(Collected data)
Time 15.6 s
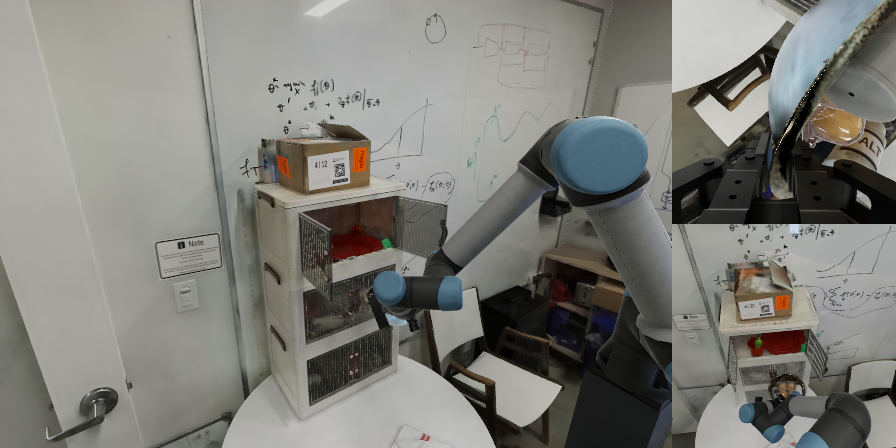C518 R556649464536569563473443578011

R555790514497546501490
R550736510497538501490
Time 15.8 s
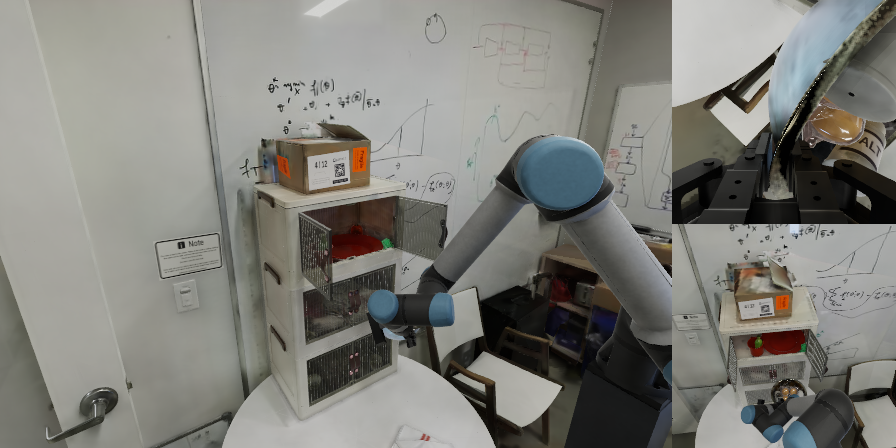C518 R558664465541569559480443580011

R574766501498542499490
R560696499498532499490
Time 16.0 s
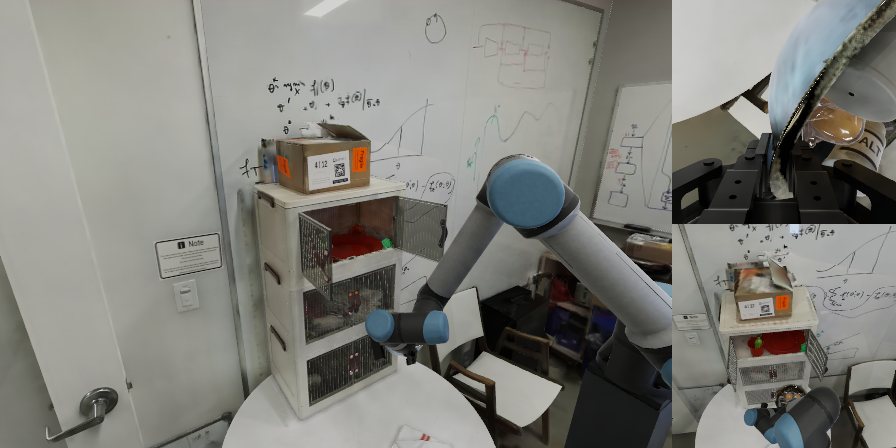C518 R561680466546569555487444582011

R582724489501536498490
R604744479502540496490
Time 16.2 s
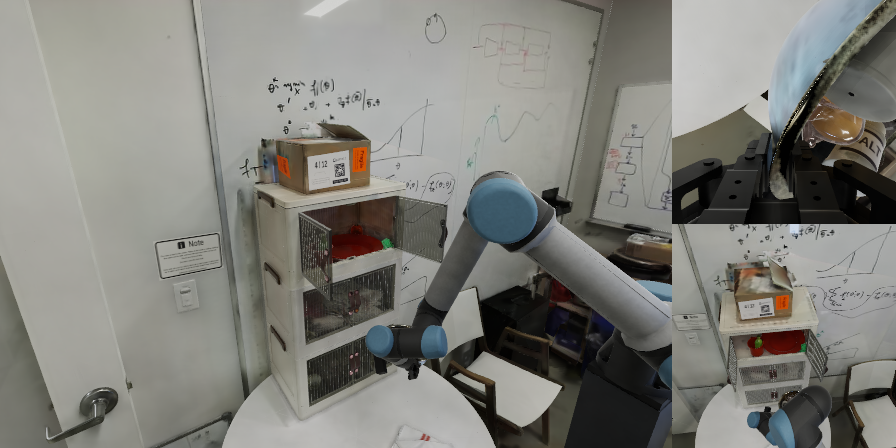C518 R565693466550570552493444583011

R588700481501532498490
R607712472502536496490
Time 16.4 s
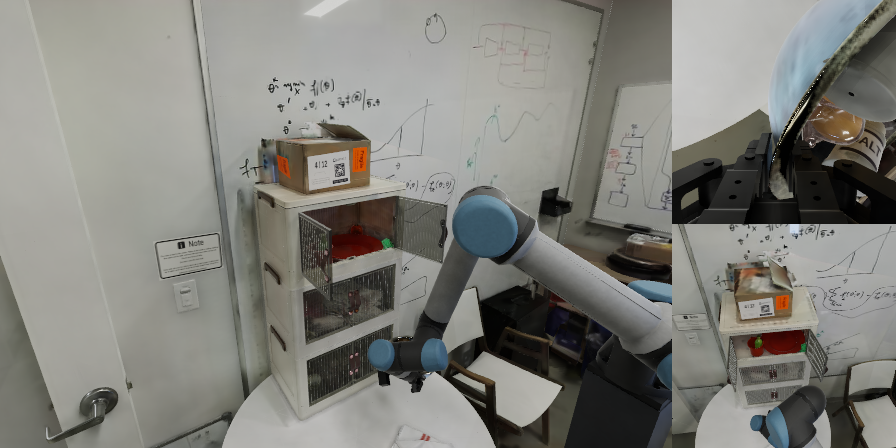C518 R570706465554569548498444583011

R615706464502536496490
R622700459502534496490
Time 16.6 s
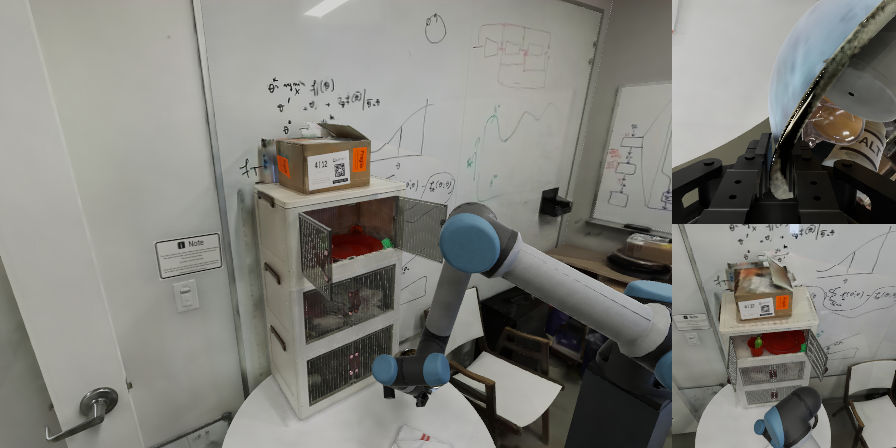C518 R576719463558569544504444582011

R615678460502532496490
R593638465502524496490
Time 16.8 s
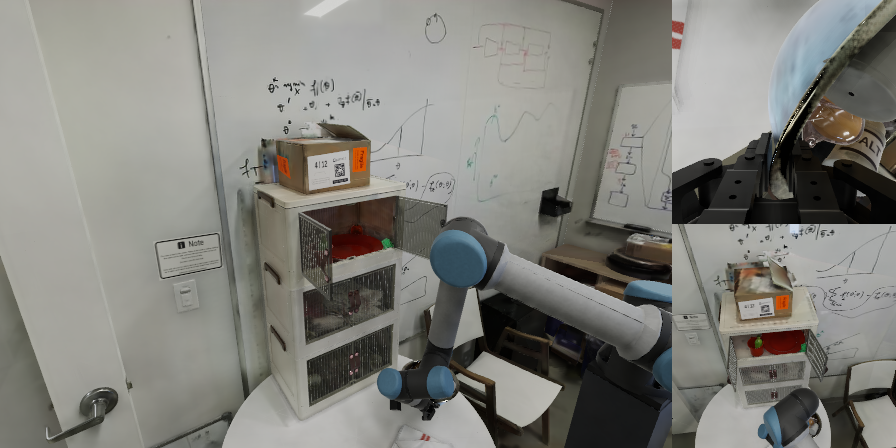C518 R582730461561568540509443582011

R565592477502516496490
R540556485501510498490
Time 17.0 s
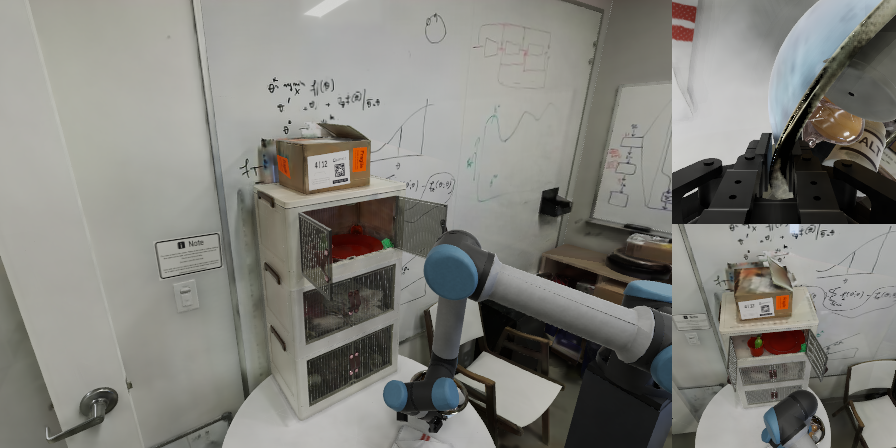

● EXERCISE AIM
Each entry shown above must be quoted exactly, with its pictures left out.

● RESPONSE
Time 15.6 s
C518 R556649464536569563473443578011

R555790514497546501490
R550736510497538501490
Time 15.8 s
C518 R558664465541569559480443580011

R574766501498542499490
R560696499498532499490
Time 16.0 s
C518 R561680466546569555487444582011

R582724489501536498490
R604744479502540496490
Time 16.2 s
C518 R565693466550570552493444583011

R588700481501532498490
R607712472502536496490
Time 16.4 s
C518 R570706465554569548498444583011

R615706464502536496490
R622700459502534496490
Time 16.6 s
C518 R576719463558569544504444582011

R615678460502532496490
R593638465502524496490
Time 16.8 s
C518 R582730461561568540509443582011

R565592477502516496490
R540556485501510498490
Time 17.0 s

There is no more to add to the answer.